You pick a date, call it Christmas, and that's the day you spend with Mom. Then you do Christmas when you want to with whomever you want to.
Or, you tell her that brother expects her to make an effort at least one year in three and will be hurt if she doesn't join his family. I assume this is approximately true. Is it???
If this is Brother's year than that is where she goes. I like the idea of having dinner at the AL and stopping in Christmas morning with a little something. If all Mom contributes to the get together is negativity, then I wouldn't have her. Or have the dinner Christmas Eve and have Mom over Christmas Day for leftovers.
Does Mom spend the night? Good reason not to have her, sorry girls and grands are coming home, no room.

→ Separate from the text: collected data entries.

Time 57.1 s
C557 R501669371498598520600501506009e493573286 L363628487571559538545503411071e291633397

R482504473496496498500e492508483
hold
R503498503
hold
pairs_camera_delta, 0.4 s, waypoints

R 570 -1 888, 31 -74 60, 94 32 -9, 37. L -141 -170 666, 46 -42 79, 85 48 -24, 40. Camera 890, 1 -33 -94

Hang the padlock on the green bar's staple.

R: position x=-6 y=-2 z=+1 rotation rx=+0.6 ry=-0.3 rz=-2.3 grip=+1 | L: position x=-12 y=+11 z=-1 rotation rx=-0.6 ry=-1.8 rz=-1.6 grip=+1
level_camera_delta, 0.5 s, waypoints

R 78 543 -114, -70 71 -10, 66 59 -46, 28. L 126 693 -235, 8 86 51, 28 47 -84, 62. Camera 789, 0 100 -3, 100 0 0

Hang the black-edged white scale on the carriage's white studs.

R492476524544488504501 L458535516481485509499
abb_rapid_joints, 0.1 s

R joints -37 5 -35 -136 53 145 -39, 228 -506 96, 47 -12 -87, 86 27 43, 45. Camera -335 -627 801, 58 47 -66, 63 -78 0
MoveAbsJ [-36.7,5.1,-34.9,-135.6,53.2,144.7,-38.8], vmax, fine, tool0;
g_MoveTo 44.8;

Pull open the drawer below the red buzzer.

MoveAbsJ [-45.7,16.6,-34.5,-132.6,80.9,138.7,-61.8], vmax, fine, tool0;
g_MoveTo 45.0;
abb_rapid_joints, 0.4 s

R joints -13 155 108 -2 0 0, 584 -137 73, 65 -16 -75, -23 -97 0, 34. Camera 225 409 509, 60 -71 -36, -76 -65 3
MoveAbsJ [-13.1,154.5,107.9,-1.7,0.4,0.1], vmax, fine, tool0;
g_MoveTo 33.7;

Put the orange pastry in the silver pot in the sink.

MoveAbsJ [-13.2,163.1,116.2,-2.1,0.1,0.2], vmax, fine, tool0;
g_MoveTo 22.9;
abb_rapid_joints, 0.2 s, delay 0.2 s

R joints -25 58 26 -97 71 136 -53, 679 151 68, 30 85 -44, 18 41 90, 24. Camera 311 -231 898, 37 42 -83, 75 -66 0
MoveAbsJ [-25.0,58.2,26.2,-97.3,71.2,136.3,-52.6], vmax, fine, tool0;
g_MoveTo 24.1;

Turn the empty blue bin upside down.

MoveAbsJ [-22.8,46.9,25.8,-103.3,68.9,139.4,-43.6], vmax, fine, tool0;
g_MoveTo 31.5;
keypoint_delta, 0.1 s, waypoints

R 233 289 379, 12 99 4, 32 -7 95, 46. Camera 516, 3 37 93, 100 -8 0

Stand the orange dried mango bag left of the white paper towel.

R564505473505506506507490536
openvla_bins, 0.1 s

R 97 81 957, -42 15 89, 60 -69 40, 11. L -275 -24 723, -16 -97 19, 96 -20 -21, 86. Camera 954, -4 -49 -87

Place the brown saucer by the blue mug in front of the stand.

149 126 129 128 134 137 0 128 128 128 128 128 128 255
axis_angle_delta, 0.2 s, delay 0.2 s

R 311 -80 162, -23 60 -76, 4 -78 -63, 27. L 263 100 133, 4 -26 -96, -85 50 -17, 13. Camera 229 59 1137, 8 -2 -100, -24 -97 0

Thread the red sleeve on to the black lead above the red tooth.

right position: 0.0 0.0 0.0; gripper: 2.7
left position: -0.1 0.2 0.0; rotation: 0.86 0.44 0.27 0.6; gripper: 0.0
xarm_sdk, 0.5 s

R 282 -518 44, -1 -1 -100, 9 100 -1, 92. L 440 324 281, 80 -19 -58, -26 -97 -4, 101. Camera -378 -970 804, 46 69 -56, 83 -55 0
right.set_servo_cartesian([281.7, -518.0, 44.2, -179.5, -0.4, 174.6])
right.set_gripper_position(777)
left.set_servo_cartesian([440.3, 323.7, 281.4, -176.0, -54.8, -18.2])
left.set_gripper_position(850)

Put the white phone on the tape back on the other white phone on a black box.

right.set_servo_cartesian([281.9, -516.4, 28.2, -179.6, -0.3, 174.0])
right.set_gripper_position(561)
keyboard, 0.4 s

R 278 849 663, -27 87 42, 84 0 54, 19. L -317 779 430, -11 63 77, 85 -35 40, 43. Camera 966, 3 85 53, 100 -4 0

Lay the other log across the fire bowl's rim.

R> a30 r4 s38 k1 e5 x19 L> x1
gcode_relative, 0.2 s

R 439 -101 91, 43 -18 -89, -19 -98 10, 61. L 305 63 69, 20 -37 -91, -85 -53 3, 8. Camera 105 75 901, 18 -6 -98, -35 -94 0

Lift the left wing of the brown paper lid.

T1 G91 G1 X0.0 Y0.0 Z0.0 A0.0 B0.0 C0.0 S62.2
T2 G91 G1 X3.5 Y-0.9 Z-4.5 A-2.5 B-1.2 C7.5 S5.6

I personally have to have boundries or I get overwhelmed. My Mom was easy but when she had to stop driving I set one day a week to shop, go to the bank and lunch out. Dr visits were done when I could do them, I worked p/t. We lived in the same town so picking up things, when I was out, was not a big problem. But it was, when u can.
She makes the choice to "not be sociable" so if she eats dinner in her room that is up to her. I would think the facility staff would try to get her more involved but if they have tried and she still prefers to be alone that is her choice.
And...it is your house you can invite whom ever you wish to.
(personally I would not want to go anywhere where someone felt "obligated" to invite me, if I am not truly wanted I would rather stay at home)
We spent each holiday with our own family.